In the more recent Income Tax Acts, provisions have been inserted for the purpose of excluding from the effect of the tax any dividends declared out of earnings or profits that accrued prior to March 1, 1913. This originated with the Act of September 8, 1916, and has been continued in the Act of October 3, 1917.[1] We are referred to the legislative history of the Act of 1916, which it is contended indicates that the new definition of the term "dividends" was intended to be declaratory of the meaning *346 of the term as used in the 1913 Act. We cannot accept this suggestion, deeming it more reasonable to regard the change as a concession to the equity of stockholders granted in the 1916 Act, in view of constitutional questions that had been raised in this case, in the companion case of Lynch v. Turrish, and perhaps in other cases. These two cases were commenced in October, 1915; and decisions adverse to the tax were rendered in the District Court in January, 1916, and in the Circuit Court of Appeals September 4, 1916.

We repeat that under the 1913 Act dividends declared and paid in the ordinary course by a corporation to its stockholders after March 1, 1913, whether from current earnings or from a surplus accumulated prior to that date, were taxable as income to the stockholder.
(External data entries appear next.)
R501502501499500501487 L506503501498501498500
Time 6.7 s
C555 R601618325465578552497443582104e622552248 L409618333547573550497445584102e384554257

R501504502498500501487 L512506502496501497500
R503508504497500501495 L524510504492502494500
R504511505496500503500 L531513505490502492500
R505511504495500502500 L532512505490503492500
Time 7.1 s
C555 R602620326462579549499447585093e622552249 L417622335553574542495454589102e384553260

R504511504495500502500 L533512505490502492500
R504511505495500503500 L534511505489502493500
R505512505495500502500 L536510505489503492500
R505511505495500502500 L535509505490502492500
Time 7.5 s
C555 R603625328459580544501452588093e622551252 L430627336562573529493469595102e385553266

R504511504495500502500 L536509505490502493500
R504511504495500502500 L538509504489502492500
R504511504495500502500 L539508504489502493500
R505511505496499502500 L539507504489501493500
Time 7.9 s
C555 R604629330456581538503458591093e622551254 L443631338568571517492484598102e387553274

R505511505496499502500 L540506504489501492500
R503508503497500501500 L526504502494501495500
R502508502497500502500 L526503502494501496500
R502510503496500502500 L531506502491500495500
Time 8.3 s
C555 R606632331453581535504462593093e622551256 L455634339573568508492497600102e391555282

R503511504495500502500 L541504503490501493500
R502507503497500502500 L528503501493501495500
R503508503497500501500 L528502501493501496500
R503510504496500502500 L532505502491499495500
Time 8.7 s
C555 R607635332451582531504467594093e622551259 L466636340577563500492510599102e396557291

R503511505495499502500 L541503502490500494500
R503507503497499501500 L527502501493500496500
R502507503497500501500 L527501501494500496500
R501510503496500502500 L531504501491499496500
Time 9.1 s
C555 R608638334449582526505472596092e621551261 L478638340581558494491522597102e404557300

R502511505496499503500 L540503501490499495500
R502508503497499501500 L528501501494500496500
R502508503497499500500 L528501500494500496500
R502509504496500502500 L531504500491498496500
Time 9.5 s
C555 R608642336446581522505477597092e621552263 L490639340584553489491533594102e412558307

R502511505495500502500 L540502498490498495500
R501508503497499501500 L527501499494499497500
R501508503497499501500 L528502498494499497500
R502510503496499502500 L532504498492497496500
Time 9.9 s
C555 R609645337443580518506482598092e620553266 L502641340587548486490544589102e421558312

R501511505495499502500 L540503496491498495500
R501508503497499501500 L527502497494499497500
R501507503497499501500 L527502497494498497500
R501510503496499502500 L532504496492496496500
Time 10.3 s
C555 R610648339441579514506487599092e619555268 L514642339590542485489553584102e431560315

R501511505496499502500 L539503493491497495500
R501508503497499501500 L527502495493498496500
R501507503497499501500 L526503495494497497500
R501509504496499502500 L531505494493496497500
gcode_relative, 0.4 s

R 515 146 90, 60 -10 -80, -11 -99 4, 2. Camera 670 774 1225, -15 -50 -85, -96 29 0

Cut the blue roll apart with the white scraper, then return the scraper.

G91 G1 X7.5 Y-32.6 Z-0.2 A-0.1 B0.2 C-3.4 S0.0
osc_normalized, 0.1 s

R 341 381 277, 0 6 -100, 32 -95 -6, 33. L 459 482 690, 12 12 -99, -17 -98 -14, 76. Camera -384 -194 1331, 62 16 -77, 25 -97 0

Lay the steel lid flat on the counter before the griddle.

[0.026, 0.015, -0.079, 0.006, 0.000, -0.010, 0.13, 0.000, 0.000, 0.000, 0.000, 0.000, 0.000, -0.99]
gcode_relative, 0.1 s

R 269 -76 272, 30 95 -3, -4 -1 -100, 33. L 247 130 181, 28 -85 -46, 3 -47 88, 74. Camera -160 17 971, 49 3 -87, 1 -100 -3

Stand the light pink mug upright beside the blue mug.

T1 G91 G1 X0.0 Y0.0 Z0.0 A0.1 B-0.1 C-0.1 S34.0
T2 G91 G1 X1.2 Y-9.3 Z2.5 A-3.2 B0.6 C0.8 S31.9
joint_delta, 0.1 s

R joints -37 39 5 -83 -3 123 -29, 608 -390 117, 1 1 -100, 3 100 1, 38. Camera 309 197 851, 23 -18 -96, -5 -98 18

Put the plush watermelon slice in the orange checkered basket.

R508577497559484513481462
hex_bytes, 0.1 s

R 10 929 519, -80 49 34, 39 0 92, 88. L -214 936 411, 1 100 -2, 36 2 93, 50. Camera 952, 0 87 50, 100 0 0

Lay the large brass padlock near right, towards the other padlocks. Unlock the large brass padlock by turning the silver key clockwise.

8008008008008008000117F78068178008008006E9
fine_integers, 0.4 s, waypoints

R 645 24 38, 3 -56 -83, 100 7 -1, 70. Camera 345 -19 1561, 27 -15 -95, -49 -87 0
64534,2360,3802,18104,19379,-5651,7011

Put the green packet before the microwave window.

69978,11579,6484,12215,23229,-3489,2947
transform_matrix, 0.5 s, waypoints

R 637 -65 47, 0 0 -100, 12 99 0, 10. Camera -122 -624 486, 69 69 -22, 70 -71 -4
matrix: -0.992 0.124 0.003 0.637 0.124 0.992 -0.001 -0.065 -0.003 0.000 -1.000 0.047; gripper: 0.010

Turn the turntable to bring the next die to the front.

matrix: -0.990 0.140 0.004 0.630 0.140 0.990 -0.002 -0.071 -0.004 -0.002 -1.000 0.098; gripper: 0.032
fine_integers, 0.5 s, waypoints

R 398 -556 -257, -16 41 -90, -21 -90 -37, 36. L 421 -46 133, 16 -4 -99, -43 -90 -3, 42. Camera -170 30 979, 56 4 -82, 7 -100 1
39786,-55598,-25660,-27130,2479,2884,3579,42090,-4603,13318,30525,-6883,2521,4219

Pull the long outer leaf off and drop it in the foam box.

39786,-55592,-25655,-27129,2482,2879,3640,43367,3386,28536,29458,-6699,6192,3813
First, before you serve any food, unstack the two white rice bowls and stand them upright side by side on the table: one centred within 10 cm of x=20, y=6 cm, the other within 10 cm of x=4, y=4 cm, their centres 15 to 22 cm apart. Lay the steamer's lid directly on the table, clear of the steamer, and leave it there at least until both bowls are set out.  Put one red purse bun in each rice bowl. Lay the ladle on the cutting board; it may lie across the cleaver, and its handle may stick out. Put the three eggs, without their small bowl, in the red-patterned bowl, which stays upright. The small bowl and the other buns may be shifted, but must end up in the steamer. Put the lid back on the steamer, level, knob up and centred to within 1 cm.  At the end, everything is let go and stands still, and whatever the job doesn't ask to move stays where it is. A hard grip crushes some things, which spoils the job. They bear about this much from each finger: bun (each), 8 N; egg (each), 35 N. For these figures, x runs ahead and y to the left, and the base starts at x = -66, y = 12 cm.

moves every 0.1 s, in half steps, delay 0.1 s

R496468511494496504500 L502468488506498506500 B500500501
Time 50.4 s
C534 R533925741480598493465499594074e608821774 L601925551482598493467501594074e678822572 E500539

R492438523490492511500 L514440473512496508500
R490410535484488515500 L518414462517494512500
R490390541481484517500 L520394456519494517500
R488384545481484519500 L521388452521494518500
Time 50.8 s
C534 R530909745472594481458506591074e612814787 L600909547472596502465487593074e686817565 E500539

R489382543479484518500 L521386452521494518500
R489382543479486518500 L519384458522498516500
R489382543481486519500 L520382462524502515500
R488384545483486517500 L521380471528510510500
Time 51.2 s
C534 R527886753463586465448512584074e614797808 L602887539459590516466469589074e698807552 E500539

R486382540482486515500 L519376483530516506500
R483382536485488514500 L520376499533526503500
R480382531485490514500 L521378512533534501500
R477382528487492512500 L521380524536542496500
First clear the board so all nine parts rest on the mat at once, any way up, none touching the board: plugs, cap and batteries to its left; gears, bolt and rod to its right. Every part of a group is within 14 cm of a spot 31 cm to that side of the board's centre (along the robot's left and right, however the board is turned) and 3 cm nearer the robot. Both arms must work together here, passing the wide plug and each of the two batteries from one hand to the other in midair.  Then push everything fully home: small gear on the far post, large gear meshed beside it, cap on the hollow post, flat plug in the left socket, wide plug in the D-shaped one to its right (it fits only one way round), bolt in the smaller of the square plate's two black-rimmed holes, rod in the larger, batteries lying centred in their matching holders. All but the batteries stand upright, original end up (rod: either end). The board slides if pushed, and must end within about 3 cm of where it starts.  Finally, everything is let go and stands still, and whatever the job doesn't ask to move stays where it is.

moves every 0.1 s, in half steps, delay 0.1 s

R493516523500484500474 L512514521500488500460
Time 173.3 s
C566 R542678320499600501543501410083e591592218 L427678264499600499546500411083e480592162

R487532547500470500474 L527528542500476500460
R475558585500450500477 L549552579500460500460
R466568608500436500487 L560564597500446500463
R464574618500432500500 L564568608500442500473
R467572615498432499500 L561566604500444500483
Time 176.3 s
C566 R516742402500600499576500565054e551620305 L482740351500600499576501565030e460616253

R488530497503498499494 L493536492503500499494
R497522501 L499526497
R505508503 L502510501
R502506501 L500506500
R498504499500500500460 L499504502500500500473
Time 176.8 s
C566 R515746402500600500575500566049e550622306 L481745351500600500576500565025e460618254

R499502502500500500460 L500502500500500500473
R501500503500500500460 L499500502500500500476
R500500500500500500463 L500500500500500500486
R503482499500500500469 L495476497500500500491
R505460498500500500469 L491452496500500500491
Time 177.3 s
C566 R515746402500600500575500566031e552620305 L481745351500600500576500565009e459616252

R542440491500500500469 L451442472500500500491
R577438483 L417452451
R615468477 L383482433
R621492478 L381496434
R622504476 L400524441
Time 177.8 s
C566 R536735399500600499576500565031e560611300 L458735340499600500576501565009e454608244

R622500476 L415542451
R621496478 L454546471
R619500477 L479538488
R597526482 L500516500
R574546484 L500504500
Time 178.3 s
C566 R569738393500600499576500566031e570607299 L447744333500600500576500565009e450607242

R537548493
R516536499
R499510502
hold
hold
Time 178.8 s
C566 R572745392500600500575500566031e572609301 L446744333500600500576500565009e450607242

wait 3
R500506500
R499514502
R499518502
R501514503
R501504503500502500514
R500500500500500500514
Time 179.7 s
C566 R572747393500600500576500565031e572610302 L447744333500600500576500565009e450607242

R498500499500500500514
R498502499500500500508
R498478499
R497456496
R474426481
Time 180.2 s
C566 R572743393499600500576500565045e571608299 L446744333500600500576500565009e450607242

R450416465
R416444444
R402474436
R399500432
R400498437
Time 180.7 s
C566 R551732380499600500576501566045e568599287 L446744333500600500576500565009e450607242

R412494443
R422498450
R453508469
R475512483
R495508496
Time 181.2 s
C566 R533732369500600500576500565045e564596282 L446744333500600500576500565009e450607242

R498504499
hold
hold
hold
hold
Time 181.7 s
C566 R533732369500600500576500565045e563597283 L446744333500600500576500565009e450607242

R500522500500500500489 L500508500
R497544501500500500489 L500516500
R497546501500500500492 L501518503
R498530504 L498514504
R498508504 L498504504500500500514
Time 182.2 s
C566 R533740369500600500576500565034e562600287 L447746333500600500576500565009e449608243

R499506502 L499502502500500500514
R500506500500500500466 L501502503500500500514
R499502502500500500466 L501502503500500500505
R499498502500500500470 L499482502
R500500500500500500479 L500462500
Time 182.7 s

We do not overlook the fact that every dividend distribution diminishes by just so much the assets of the corporation, and in a theoretical sense reduces the intrinsic value of the stock. But, at the same time, it demonstrates the capacity of the corporation to pay dividends, holds out a promise of further dividends in the future, and quite probably increases the market value of the shares. In our opinion, Congress laid hold of dividends paid in the ordinary course as de facto income of the stockholder, without regard to the ultimate effect upon the corporation resulting from their payment.

Of course we are dealing here with the ordinary stockholder receiving dividends declared in the ordinary way of business. Lynch v. Turrish and Southern Pacific Co. v. Lowe, rest upon their special facts and are plainly distinguishable.

It results from what we have said that it was erroneous to award a return of the tax collected from the respondent, and that the judgment should be

Reversed, and the cause remanded to the District Court for further proceedings in conformity with this opinion.

NOTES

[1] In Act of September 8, 1916, c. 463, 39 Stat. 756, 757, which took the place of the Act of 1913, the substance of what we have quoted from paragraph B of the 1913 Act was embodied in § 2 (a), but with this proviso: "Provided, That the term `dividends' as used in this title shall be held to mean any distribution made or ordered to be made by a corporation . . . out of its earnings or profits accrued since March first, nineteen hundred and thirteen, and payable to its shareholders, whether in cash or in stock of the corporation," etc. And by the Act of October 3, 1917, c. 63, 40 Stat. 300, 329, 337-8, § 2 (a) of the 1916 Act was amended by being repeated without the proviso (p. 329), while the proviso was inserted as a new section — 31 (a) — and to it was added a subsection, (b), as follows:

"(b) Any distribution made to the shareholders or members of a corporation . . . in the year nineteen hundred and seventeen, or subsequent tax years, shall be deemed to have been made from the most recently accumulated undivided profits or surplus, and shall constitute a part of the annual income of the distributee for the year in which received, and shall be taxed to the distributee at the rates prescribed by law for the years in which such profits or surplus were accumulated by the corporation, . . . but nothing herein shall be construed as taxing any earnings or profits accrued prior to March first, nineteen hundred and thirteen, but such earnings or profits may be distributed in stock dividends or otherwise, exempt from the tax, after the distribution of earnings and profits accrued since March first, nineteen hundred and thirteen, has been made. This subdivision shall not apply to any distribution made prior to August sixth, nineteen hundred and seventeen, out of earnings or profits accrued prior to March first, nineteen hundred and thirteen."